Recém formada no Ensino Médio, Cimair agora pretende continuar seus estudos para conseguir entrar numa faculdade, se formar, ter uma estabilidade e sua casa própria. “Quero colocar em prática tudo o que eu aprendi, a empatia, a resiliência e não vou desistir, por mais difícil que seja. A minha fé em Deus vai fazer eu conseguir tudo o que eu quiser”, finaliza.
Sobre o projeto
A Horta Social Urbana funciona a partir de um trabalho em rede, junto com serviços da assistência social. Por meio de visitas em centros de acolhimento perto da região do Jabaquara, zona sul de São Paulo, onde o projeto é localizado, a psicóloga do centro faz entrevistas com moradores dos abrigos que estariam interessados em participar do curso de agricultura urbana.
“A psicóloga apresenta o projeto, explica o que é o curso e a equipe técnica do centro passa alguns nomes que têm o nosso perfil. Depois disso, essas pessoas são entrevistadas para entenderem se é isso mesmo o que elas querem”, explica Lucas Machado, gestor do programa da Horta Social Urbana.
O objetivo central do projeto, segundo Machado, é a promoção da autonomia e a preservação da integridade das pessoas em situação de rua. Para isso, além da escola de agricultura, há três grandes pilares: psicologia, com trabalho socioemocional e oficinas sobre empregabilidade; os ciclos de estudo, relacionados a pedagogia e incentivo ao retorno à escola por meio da Educação de Jovens Adultos; e a parte técnica, as hortas urbanas agroecológicas. “São questões importantes para a pessoa ter repertório e outras fontes de prazer”, explica Machado.
Além disso, o projeto também tem um compromisso ambiental.

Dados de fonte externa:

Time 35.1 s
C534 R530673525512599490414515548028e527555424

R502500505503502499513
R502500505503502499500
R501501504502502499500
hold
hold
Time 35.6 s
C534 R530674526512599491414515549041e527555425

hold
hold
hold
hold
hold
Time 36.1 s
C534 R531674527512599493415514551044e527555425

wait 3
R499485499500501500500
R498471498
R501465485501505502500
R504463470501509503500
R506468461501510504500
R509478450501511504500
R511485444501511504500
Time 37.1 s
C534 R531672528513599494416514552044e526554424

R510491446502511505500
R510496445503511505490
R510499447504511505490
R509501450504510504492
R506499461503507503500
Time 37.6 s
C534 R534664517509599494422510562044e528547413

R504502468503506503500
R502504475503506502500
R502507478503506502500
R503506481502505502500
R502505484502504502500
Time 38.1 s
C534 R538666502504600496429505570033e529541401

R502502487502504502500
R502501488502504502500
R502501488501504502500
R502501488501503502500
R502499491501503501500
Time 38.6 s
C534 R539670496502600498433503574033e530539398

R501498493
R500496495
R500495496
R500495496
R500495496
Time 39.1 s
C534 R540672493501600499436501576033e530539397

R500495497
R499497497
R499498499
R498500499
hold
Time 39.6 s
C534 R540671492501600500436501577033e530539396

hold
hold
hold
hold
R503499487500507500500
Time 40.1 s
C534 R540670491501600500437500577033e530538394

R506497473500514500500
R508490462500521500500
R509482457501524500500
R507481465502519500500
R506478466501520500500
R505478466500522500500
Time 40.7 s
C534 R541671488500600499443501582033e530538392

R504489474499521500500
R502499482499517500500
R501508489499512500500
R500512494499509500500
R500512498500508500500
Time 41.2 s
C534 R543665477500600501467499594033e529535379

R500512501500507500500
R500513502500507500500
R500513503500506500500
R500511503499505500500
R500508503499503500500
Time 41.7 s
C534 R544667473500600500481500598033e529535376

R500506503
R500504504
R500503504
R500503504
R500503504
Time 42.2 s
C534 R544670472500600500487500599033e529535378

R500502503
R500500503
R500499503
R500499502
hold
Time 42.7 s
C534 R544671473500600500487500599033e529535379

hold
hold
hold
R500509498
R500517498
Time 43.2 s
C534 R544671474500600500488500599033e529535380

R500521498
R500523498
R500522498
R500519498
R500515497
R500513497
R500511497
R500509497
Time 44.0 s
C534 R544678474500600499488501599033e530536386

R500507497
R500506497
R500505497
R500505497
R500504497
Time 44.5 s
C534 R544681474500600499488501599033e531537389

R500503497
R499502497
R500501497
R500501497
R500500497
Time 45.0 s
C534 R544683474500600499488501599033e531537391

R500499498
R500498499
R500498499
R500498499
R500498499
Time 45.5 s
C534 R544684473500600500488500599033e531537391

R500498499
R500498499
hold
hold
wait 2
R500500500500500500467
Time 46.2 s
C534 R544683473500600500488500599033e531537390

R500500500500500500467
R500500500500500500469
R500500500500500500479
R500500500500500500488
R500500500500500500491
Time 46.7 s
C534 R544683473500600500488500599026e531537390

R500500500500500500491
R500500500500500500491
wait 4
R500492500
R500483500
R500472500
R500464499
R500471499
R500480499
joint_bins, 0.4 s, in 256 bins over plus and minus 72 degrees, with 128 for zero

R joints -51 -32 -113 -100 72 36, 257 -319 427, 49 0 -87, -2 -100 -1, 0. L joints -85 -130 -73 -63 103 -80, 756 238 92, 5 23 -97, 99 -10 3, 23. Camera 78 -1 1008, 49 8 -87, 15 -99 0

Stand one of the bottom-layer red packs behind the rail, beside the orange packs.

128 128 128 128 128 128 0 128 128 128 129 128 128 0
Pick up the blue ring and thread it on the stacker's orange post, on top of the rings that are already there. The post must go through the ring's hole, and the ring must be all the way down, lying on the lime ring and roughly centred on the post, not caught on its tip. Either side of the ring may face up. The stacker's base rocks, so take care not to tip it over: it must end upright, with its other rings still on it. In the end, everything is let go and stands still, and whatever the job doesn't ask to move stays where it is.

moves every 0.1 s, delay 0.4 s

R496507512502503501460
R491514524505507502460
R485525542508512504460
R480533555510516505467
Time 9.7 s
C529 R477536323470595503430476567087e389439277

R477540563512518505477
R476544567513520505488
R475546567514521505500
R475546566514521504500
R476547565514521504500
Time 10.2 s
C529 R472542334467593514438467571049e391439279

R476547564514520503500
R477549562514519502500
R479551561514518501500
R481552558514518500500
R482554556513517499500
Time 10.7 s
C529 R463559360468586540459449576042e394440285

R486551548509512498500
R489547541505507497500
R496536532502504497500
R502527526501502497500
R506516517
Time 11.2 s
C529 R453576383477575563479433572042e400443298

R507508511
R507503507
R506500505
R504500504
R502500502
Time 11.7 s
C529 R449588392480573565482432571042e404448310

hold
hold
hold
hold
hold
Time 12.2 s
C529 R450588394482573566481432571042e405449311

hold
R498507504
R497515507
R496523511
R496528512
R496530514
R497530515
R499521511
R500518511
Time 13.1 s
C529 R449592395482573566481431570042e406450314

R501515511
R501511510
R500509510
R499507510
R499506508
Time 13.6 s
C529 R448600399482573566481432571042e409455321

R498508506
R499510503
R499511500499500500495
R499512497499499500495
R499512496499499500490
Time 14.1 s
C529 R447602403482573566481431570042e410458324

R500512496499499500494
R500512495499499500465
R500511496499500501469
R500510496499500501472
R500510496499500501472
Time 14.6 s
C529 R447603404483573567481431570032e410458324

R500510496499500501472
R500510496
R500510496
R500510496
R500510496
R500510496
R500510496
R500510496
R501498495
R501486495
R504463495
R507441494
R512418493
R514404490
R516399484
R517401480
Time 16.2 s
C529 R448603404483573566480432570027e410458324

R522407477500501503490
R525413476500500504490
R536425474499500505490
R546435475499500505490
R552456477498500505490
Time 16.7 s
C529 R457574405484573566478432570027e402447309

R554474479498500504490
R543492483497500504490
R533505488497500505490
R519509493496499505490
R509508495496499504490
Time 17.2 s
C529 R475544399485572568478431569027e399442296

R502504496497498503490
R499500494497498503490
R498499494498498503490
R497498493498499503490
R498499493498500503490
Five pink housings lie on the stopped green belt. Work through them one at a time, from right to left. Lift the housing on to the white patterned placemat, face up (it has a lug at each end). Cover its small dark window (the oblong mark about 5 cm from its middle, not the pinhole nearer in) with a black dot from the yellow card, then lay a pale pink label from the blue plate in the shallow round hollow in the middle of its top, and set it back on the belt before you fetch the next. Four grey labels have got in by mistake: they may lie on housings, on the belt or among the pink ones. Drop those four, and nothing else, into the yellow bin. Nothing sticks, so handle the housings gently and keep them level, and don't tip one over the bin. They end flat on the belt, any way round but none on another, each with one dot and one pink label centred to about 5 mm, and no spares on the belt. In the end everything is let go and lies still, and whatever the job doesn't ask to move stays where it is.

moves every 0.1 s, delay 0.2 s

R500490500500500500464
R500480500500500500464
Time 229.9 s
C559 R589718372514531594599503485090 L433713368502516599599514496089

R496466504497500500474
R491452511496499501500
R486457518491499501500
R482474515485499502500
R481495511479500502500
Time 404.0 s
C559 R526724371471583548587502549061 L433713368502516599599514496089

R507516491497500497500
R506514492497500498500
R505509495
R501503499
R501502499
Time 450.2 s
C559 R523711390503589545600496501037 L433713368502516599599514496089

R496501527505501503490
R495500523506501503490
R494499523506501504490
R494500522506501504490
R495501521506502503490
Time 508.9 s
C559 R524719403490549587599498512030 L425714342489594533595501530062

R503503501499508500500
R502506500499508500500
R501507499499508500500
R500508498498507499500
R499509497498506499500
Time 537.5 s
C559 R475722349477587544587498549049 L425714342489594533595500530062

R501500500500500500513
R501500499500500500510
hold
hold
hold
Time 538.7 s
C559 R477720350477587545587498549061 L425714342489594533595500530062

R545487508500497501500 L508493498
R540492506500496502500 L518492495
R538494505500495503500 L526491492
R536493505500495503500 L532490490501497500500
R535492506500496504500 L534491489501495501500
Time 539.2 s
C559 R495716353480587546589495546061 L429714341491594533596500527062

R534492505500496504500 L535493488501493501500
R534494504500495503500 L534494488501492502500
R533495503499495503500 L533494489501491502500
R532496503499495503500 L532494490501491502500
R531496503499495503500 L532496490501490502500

As hortas ocupam espaços ociosos de São Paulo, que não estão cumprindo a função social determinada por lei – de acordo com o inciso XXIII do artigo 5º da Constituição Federal de 1988, toda propriedade deverá atender a uma função social. “Damos ao lugar duas funções: a social e a ambiental, porque se eu tenho uma horta, eu tenho biodiversidade e também passa a ter uma função de aprendizagem e alimentação”, explica.
Depois de formados, os alunos da Horta Social Urbana que conseguiram empregos – cerca de 33% dos educandos, segundo Machado – são acompanhados pela equipe psicológica do projeto por até 6 meses.